И началось. Боденичаров, успевший слазить в террариум, вернулся с полным мешком черепах. Им прикрепили свечки на панцири, вырубили верхний свет и пустили черепах ползать. Зыбкие огоньки медленно плавали над полом, звенели бокалы, стучали вилки о тарелки, плакал быстро рассолодевший Тютюнин, и профессор Пастраго, задумчиво терзая гитару, напевал:
– Нет, это потрясающе, – тихо сказал Панарину Леня Шамбор. – Ты чуешь, во что эта борода загадочным образом начинает превращать наш шабаш? Черт побери, здесь же лирические настроения прорезаются, чувствуешь? Да мы такого сто лет не видели с тех пор, как Семеныч разбился, а тому уж… Как ты сейчас выглядишь со стороны, рассказать? Имеешь в лице нечто тебе несвойственное.

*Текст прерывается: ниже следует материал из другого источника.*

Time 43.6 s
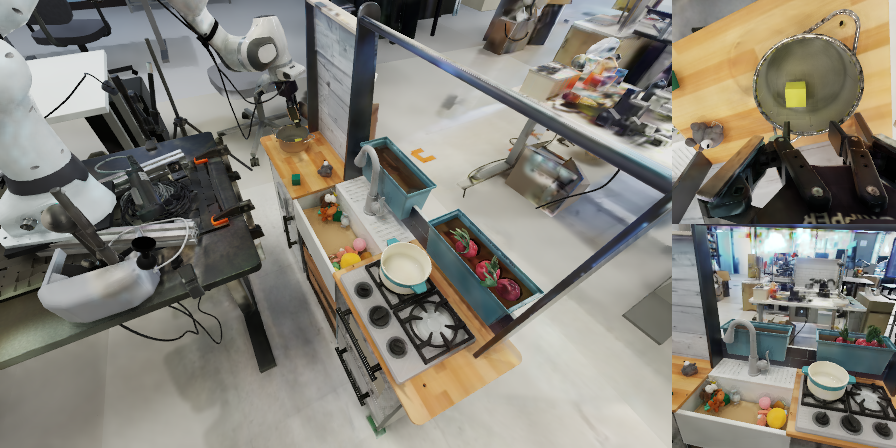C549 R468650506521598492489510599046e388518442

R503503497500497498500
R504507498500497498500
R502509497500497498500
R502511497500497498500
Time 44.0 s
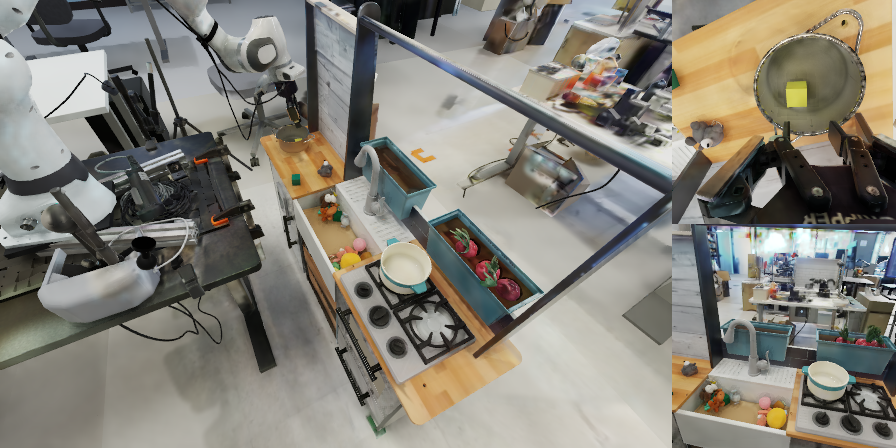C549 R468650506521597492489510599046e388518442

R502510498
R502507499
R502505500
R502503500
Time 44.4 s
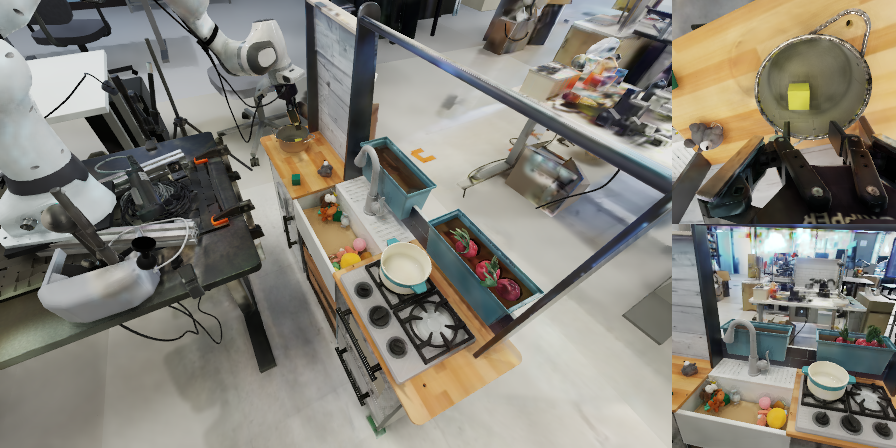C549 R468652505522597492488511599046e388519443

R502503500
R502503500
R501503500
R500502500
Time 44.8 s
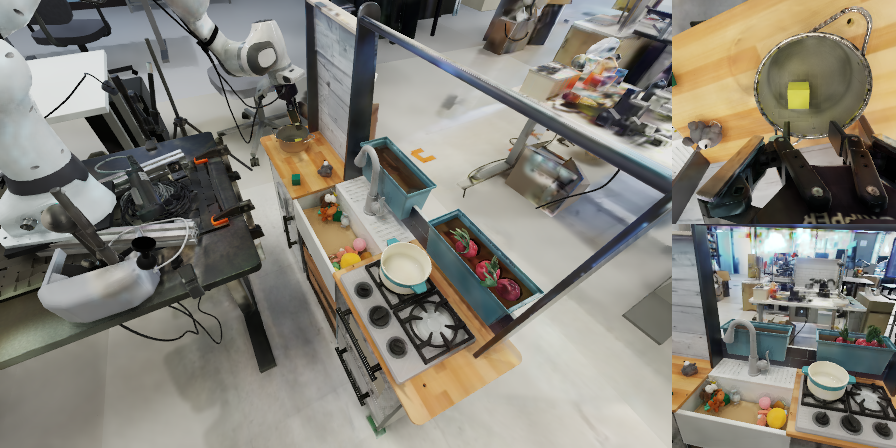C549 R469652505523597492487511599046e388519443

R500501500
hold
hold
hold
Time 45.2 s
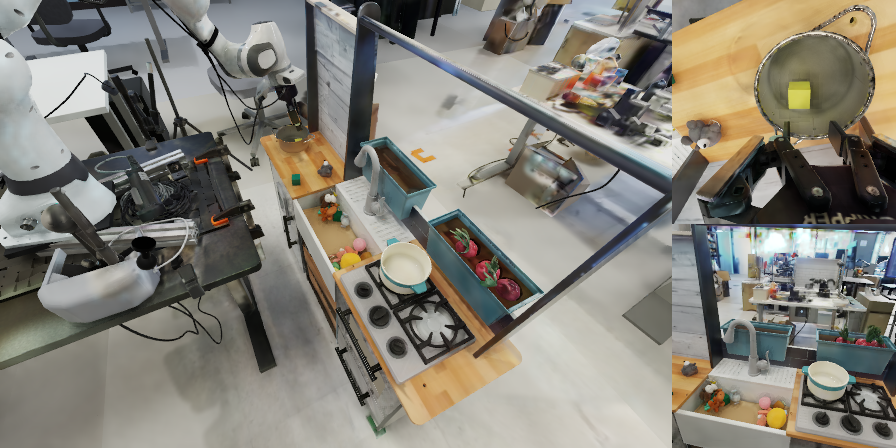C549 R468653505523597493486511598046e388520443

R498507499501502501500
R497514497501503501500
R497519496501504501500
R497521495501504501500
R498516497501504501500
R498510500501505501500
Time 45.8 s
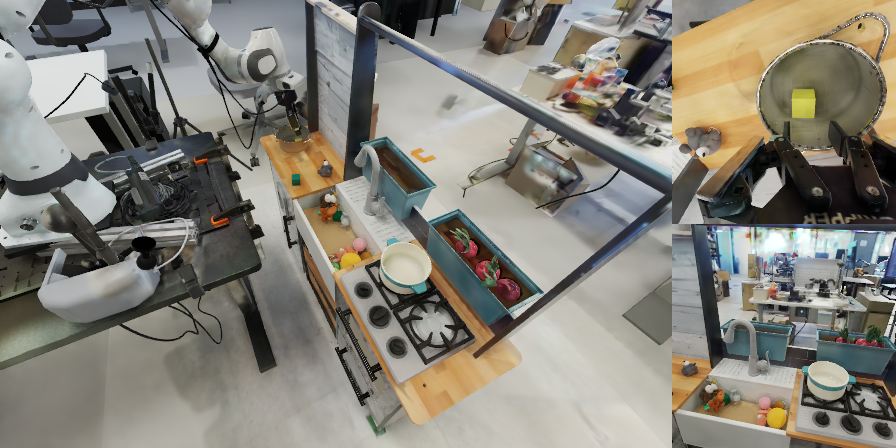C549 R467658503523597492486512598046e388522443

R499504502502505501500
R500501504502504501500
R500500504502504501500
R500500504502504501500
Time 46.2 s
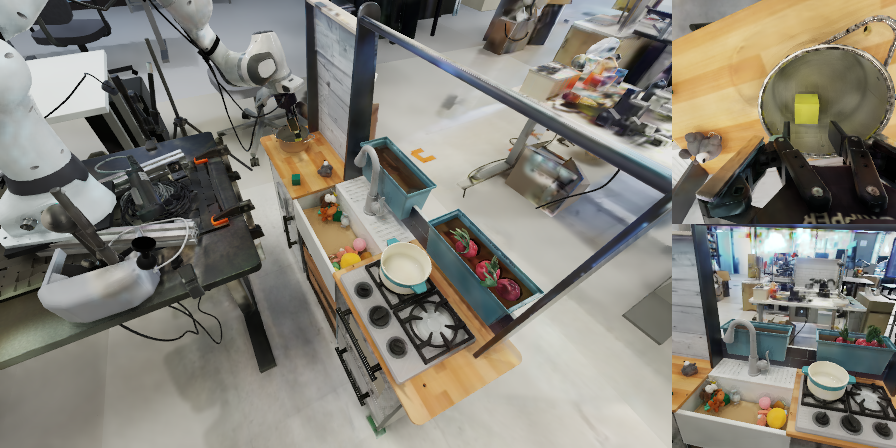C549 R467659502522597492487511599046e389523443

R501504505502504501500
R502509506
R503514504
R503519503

– Как и ты, наверное. – Панарин грустно смотрел на пузатую бутылку с золотой наклейкой. – В точности как ты. Леня, я чувствую, что эта борода – мина замедленного действия, а у меня нюх, все мы над Вундерландом обучились проскопии и всему такому прочему… Все правильно – нам нужен такой же исповедник, как мы сами: такой же, только острее сознающий свою сущность, обнаженный электрический провод…

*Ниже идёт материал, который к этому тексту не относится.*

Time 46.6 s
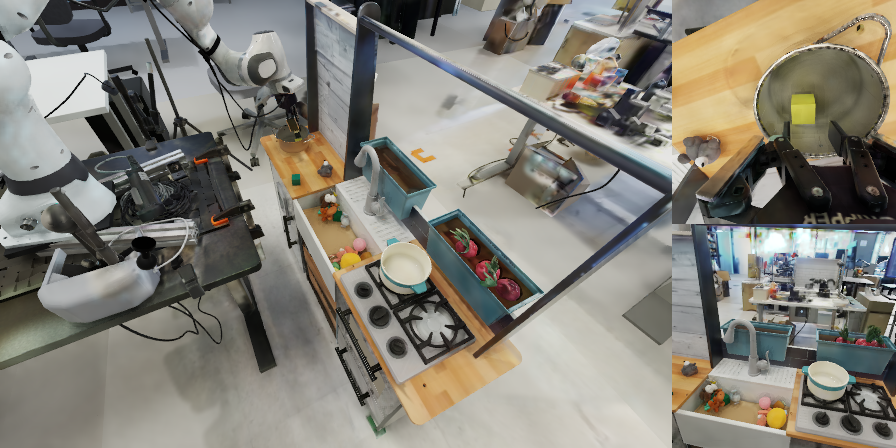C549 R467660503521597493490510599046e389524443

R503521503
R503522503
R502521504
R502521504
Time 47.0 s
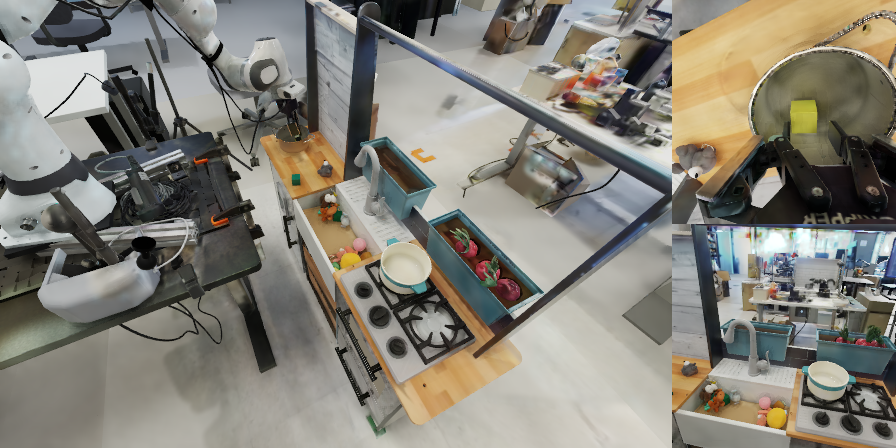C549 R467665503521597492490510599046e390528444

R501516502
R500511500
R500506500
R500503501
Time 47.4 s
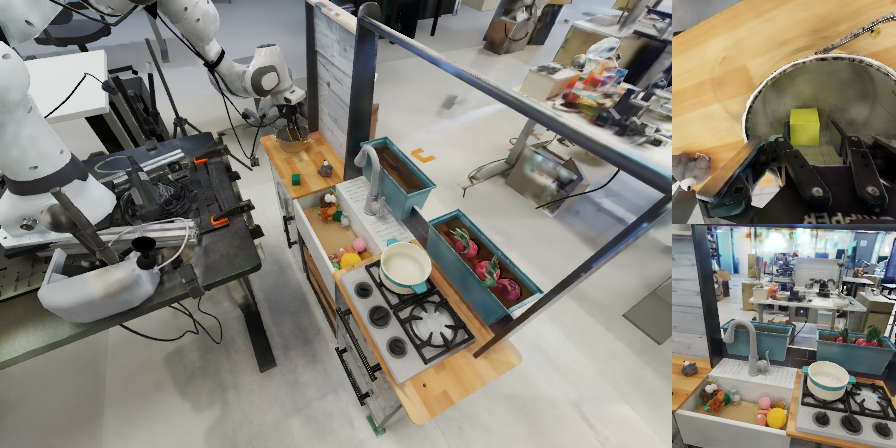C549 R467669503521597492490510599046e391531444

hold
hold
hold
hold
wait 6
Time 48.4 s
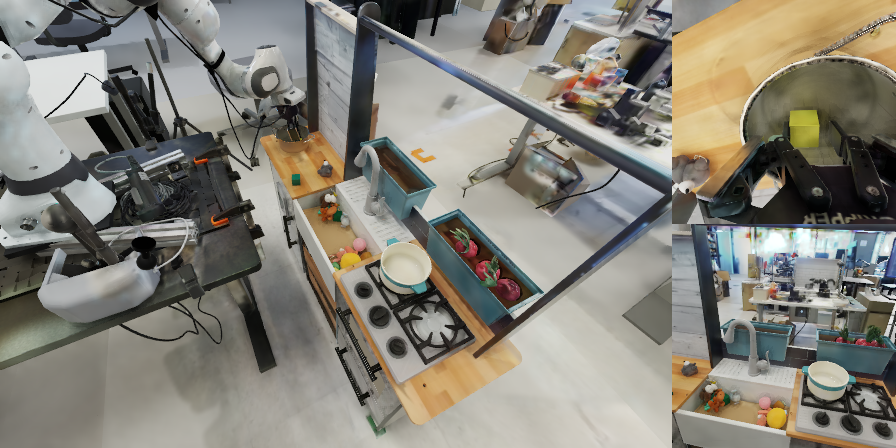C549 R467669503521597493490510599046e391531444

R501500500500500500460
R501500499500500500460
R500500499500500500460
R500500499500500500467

– Любопытно, какие результаты наука получила бы, летай над Вундерландом женщины? Я серьезно, Тим. Сколько можно? Топчемся на месте, давно пора менять методику. Верблюжьи караваны, плоты, женщины, черт с рогами… Не обязательно наша смена должна быть чище нас. Лишь бы они начинали иначе. Посмотрим, что получится с этими истребителями. Очень мне любопытно.
– Любопытно?
– Ara, – сказал Леня.
– А тебе не кажется, что тыкать в Вундерланд истребителями глупо и опасно?
– Эксперимент, – пожал плечами Леня. – А любой эксперимент – это крайне интересно.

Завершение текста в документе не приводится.